The slow, piecemeal reduction of the Maginot Line continued, though the Germans focused most of their efforts elsewhere for a time. The Wehrmacht took a few casemates here and a petit ouvrage there, but they were mostly content to leave the line be for a time. This changed on June 14 when the Wehrmacht launched Operation Tiger against the Sarre Gap. This relatively weakly defended section of the Maginot Line lay between the two massively fortified, modern sections of the line guarding the frontier from Switzerland to the Ardennes. This southward offensive planned to pierce the Gap, defended only by blockhouses and dikes rather than a continuous line of ouvrages, with 11 infantry divisions against 5 French regiments, plus Luftwaffe air support and a colossal supporting force of 1,000 artillery pieces.

The Germans commenced their attack with vast artillery bombardments, followed by large infantry and vehicle attacks. However, the French defenders of the Sarre Gap fought back ferociously. The blockhouses, despite their small size, made good use of interlocking fields of fire to mow down the German attackers. The French also opened the gates to prepared “flood zones,” filling whole areas of the front with river water and thus further impeding the German advance. Pre-sighted French artillery pounded the Wehrmacht with lethally accurate shelling.
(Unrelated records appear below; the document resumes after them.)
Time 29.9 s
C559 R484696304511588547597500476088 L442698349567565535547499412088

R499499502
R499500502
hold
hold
The German commander, von Witzleben, almost called a full retreat at nightfall on June 14, as the French had repulsed most of his attacks with heavy losses and the few gains appeared tactically insignificant. However, a German patrol in the Kalmerich Forest captured a French courier bearing a retreat order, which convinced Witzleben to order another attack the following morning. The French, falling back under cover of darkness, found themselves overtaken by a fresh German offensive the following morning. Once again, the French soldiers halted the immensely superior numbers of the Germans by using the defensive positions further from the border as a force multiplier. On the night of the 15th, however, they withdrew rapidly, enabling an unopposed German breakthrough in the Sarre Gap on June 16th. At this point, the Germans had broken the Maginot Line’s remaining defenses in two.
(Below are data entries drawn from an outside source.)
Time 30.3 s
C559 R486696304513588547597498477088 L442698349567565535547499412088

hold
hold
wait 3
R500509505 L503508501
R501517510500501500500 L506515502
Despite the breakthrough in the Sarre Gap, the Metz and Lauter halves of the Maginot Line remained unconquered. Massively fortified and heavily armed, the fortress system readily survived the loss of the Sarre section at its center and continued to hamper German troop deployments across the border.
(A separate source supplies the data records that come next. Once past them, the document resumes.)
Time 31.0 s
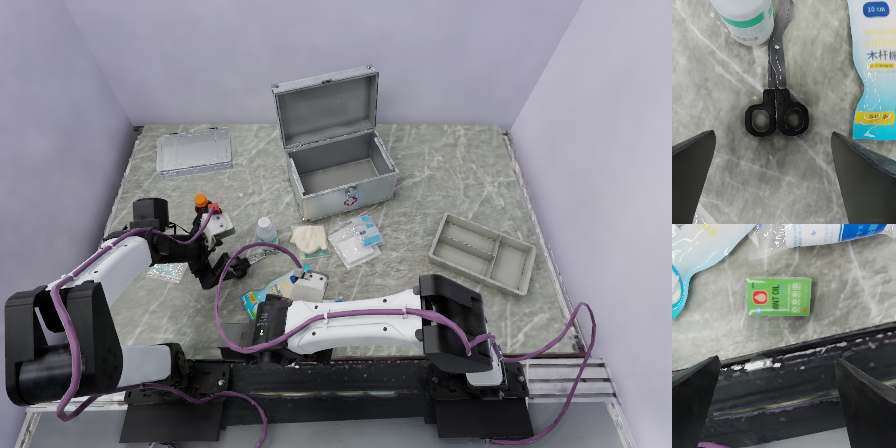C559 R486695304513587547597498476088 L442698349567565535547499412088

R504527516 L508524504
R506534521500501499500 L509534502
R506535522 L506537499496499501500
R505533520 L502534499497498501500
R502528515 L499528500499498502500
The Germans launched Operation Little Bear, a Rhine crossing at another weak point in the Maginot Line, on June 15th. 400 pieces of artillery destroyed many small casemates and bunkers outright, but the ouvrages proved immune, as usual, to both artillery fire and Stuka dive-bombing. By June 16th, the French retreated from their riverbank positions, but they did so only to occupy even tougher positions in the Vosges Mountains, limiting the effect of Little Bear and leaving the Maginot Line still essentially intact and combat-ready. This situation did not change until after the armistice on June 25th, 1940.

Nothing highlights the fact that the Maginot Line could have proved decisive if better supported and used as a base for aggressive counterattacks based on flexible, largely independent commands than the reality that its defenders were the last French soldiers to surrender. “[W]hen the armistice took effect, the main fortifications of the Maginot Line were still intact and capable of continuing the fight. Although active combat had ended,              several fortress commanders refused to admit defeat. Remaining defiant, they surrendered only after being ordered by Gén. Georges, and then only under protest. In early July, a week after the rest of the French Army laid down arms, the last fortress was handed over by its crew to the Wehrmacht.” (Romanych, 2010, 90).

Ironically, the fortress system whose name has become a synonym for a fear-inspired defensive strategy actually stood as the last defiant bastion of France during the Nazi conquest of 1940. Though this defiance remained largely symbolic, the final spark of French fighting spirit kindled for a moment in the Maginot Line.